James,
Is there any particular reason you are not using the storage/drives for the box with Security Onion installed?
If you are going to use two separate boxes, it may be best to first copy/backup your data, then send it off to the remote server/share, as you may experience issues with writing/retrieving data to/from the share.
Also, is there any reason you are choosing to use Fedora for the other machine, or is this personal preference?
Thanks,
Wes
The company purchased two servers. They didn't tell me why they wanted to have the storage on another server. Based on what you said, and my assumptions, I am going to ask them if I can install SO on the storage device. I chose Fedora as a personal preference. I absolutely agree that the IO is going to be a problem by storing remotely.
Let me ask you, would it make sense to capture pcaps then send them to the remote server. One thing I cannot work out with SO is the methodology for capturing pcaps. I can always use netsniff-ng or wireshark, but as soon as I save the pcap the monitoring stops.
Is there a method to be constantly writing the traffic information then go back in time to pull out data I think I should review? Let's say my alert system, ArcSight, sees something. I'd like to go back to SO and analyze the traffic.
James
James,
You may want to see:
https://github.com/Security-Onion-Solutions/security-onion/wiki/netsniff-ng
When full packet capture is enabled through setup, netsniff-ng automagically sniffs traffic and records it to /nsm/sensor_data/HOSTNAME-INTERFACE/dailylogs/YYYY-MM-DD/.
The way Security Onion is built, it allows analysts to pivot from IDS alerts and other logs, to PCAP to gain greater context around an event. This allows those previously captured packets to be correlated to events and retrievable later on.
If you are going to send them to a remote server, I would just be careful about how often you prune the PCAPs from the Security Onion machine, as you may end up trying to pivot from an alert/event in Sguil/Squert/ELSA and not be able to since the PCAP has already rolled off or been moved.

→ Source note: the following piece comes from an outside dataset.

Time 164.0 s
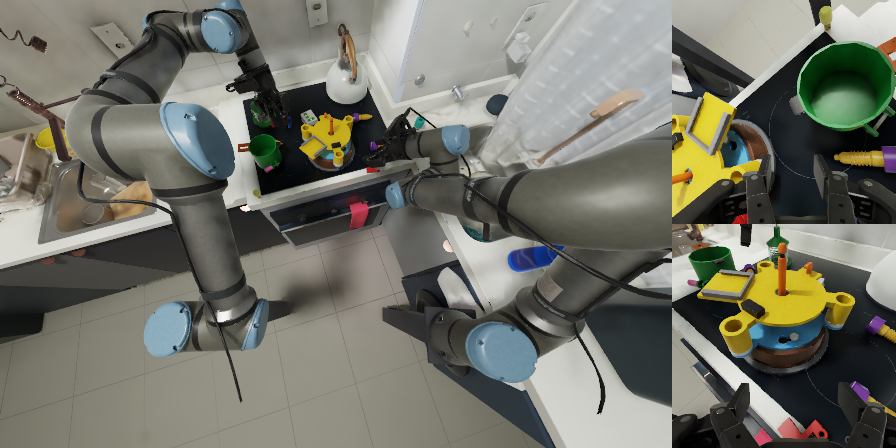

Storage of PCAPs, Bro logs, and ELSA logs are controlled by settings defined in /etc/nsm/securityonion.conf (CRIT_DISK_USAGE) and in /etc/elsa_node.conf (log_size_limit).
By default, the /nsm directory will be purged of old files when disk utilization reaches 90 percent (by /usr/sbin/nsm_sensor_clean). ELSA, by default, will take up half of this and have its log_size_limit value defined accordingly. The rest of space will be allotted for Bro logs and PCAPs.
Ex. 100 TB Drive assigned to /nsm:
~50 GB for ELSA logs
~40 GB for Bro logs/PCAPs
Hope this helps to clarify.
Thanks,
Wes
It looks like the master/sensor scheme is why they orginally ordered two servers. A master and a storage. For a sensor do I just collect the logs and then access them with the master? Or do I copy the pcaps to the master to examine? What do you think?
James,
The main analyst tools (Sguil/Squert/ELSA) included in Security Onion allow you to view the aggregation of alerts and events across all of your sensors.
Things like Bro logs, PCAPs, and ELSA logs are stored locally on the sensors, but alert data is sent by sensors to the master server to be accessed via sguild (the server process behind the data provided to/accessible by Sguil/Squert). When you pivot to PCAP transcript, you are actually pulling the PCAP data from the respective sensor (where the traffic was recorded). Each sensor has an ELSA node, and this is queried by the master server (when running ELSA queries), then the results are aggregated/returned to the user in the browser.
In your case, you could have the master server, with lesser storage, and the other machine as the sensor.
Once setup has been run on both machines, for everyday purposes of examining alerts, you may want to just access the master servers via a dedicated analyst machine, spun up from the Security Onion ISO image.
You can run so-allow on the master server (https://github.com/Security-Onion-Solutions/security-onion/wiki/Firewall#so-allow) to add firewall exceptions for the analyst machine, point your Sguil client to the master server IP, and go from there (as well as accessing Squert and ELSA from the Chromium browser).